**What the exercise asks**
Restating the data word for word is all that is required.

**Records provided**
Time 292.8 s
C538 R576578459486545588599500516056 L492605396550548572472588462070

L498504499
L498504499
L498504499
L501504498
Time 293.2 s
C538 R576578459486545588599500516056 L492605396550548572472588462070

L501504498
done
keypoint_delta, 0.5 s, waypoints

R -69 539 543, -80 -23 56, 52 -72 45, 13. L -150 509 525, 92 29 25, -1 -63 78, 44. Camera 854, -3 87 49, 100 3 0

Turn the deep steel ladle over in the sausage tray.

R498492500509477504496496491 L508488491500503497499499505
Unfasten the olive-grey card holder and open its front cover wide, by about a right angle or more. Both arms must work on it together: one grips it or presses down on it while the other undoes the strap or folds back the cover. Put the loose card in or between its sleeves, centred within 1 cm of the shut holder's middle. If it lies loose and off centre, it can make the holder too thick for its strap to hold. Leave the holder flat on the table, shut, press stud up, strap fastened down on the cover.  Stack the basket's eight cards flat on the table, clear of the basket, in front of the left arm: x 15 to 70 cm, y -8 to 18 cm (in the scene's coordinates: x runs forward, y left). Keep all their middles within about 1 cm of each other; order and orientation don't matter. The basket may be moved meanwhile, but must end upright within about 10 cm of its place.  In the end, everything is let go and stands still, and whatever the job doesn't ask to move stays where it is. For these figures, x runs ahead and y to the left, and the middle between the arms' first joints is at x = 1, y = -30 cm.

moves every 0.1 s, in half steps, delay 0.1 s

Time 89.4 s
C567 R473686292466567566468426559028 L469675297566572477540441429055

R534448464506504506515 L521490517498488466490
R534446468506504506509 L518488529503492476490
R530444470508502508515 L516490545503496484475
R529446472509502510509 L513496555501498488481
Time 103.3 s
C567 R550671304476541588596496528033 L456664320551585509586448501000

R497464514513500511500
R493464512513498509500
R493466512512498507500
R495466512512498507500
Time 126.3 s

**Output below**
Time 292.8 s
C538 R576578459486545588599500516056 L492605396550548572472588462070

L498504499
L498504499
L498504499
L501504498
Time 293.2 s
C538 R576578459486545588599500516056 L492605396550548572472588462070

L501504498
done
keypoint_delta, 0.5 s, waypoints

R -69 539 543, -80 -23 56, 52 -72 45, 13. L -150 509 525, 92 29 25, -1 -63 78, 44. Camera 854, -3 87 49, 100 3 0

Turn the deep steel ladle over in the sausage tray.

R498492500509477504496496491 L508488491500503497499499505
Unfasten the olive-grey card holder and open its front cover wide, by about a right angle or more. Both arms must work on it together: one grips it or presses down on it while the other undoes the strap or folds back the cover. Put the loose card in or between its sleeves, centred within 1 cm of the shut holder's middle. If it lies loose and off centre, it can make the holder too thick for its strap to hold. Leave the holder flat on the table, shut, press stud up, strap fastened down on the cover.  Stack the basket's eight cards flat on the table, clear of the basket, in front of the left arm: x 15 to 70 cm, y -8 to 18 cm (in the scene's coordinates: x runs forward, y left). Keep all their middles within about 1 cm of each other; order and orientation don't matter. The basket may be moved meanwhile, but must end upright within about 10 cm of its place.  In the end, everything is let go and stands still, and whatever the job doesn't ask to move stays where it is. For these figures, x runs ahead and y to the left, and the middle between the arms' first joints is at x = 1, y = -30 cm.

moves every 0.1 s, in half steps, delay 0.1 s

Time 89.4 s
C567 R473686292466567566468426559028 L469675297566572477540441429055

R534448464506504506515 L521490517498488466490
R534446468506504506509 L518488529503492476490
R530444470508502508515 L516490545503496484475
R529446472509502510509 L513496555501498488481
Time 103.3 s
C567 R550671304476541588596496528033 L456664320551585509586448501000

R497464514513500511500
R493464512513498509500
R493466512512498507500
R495466512512498507500
Time 126.3 s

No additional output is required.